To Succeed Take Up A Challenge!
by Bala
(Mumbai, Maharashtra, India)
Sujatha was a ROMANTIC type of personality. She could become friendly with people quite easily but when her boy friend began to IGNORE her over the past few weeks due to reasons best known to him only, it became very difficult for her to concentrate on her work. She also lost her usual friendly outlook in life.
One EVENING as she was going home from her office she learnt from some old friends that a few NGO’s were conducting different types of voluntary services for the benefit of the slum children and called for volunteers.
She offered her services for the same since she had read in some magazines that doing such voluntary work enabled people to get their tension and worries RELEASED.
She became a volunteer for teaching English and mathematics to the slum children in her locality in the age group of 5 to 7 years.
She was a commerce graduate working in a private firm as an accountant.
The NGO staff had briefed her on how to go about it since she was a first time volunteer. But they also told her that based on certain guidelines they gave her and the syllabus containing the lessons for the children, she can teach the children in her own way also as long as she was able to motivate them to pick up the subjects quickly and retain them.

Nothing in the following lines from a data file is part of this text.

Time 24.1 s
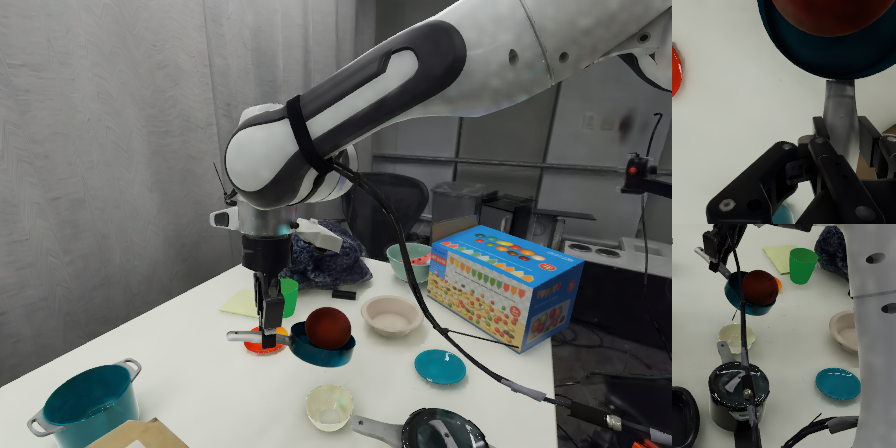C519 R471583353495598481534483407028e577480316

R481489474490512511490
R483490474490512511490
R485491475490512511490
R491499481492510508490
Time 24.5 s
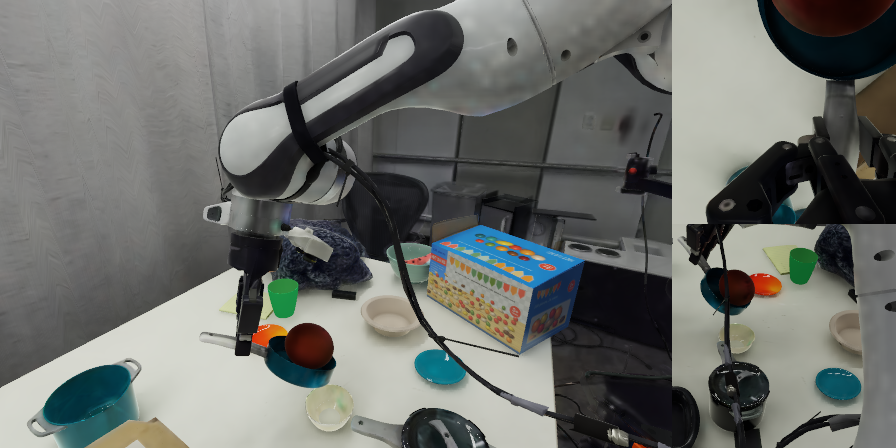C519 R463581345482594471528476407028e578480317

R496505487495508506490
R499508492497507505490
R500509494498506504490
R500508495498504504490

As per the terms of service she had to conduct classes for about 2 hours per day for at least 3 days of the week for about 3 or 4 months at a time. Even though it was quite INCONVENIENT to do such work 3 days per work adjusting her office timings, she was ready for it.
During the last 4 classes she had spent with the children, some of them became quite friendly with her, while some others were a little shy, but a majority of them appeared to be undecided whether to become friendly with her, whether to make the efforts to understand what she was saying and try to do the work she gave them or not etc.
The work she gave them was not heavy. It was quite light only, but even that was quite an effort for them. She understood the PROBLEM, since she knew that the children were from the under privileged sections of the society and so she had to be highly patient to produce any result from them.
She found out that they had already attended school for sometime in the past intermittently only due to their domestic conditions and due to such patchy attendance in school, they had only a shallow knowledge of both English and mathematics. This information was useful for her to plan how to proceed further.
For the English lessons she would give a list of words such as TREE, HOUSE, car, train, plane, rain etc on a piece of PAPER and also show a picture of them if possible.
She would ask them to construct a simple sentence using some or all of the words given by her.
She would also give the idea of how to form the sentence in the present tense, past tense and future tense using those words WITHOUT taxing their brains much.
She realized that making sentences in 3 tenses may not be easy for the kids but she was experimenting with them as a way of providing some challenges thrown at them and how they managed them.
In mathematics classes the progress was very slow since the children did not like the subject and were afraid of even trying to understand it, so she would try to make learning the subject easy by showing different types of toys, pictures, sketches and showing how to count them by arranging them in different sets. But she found the task quite tough as compared to teaching English.
Well, such is the status of life she thought.
People from middle class are not aware of the situation of how the people from poorer sections of the society lead their lives and so she was trying her best to face the challenge and come out with as much success as possible.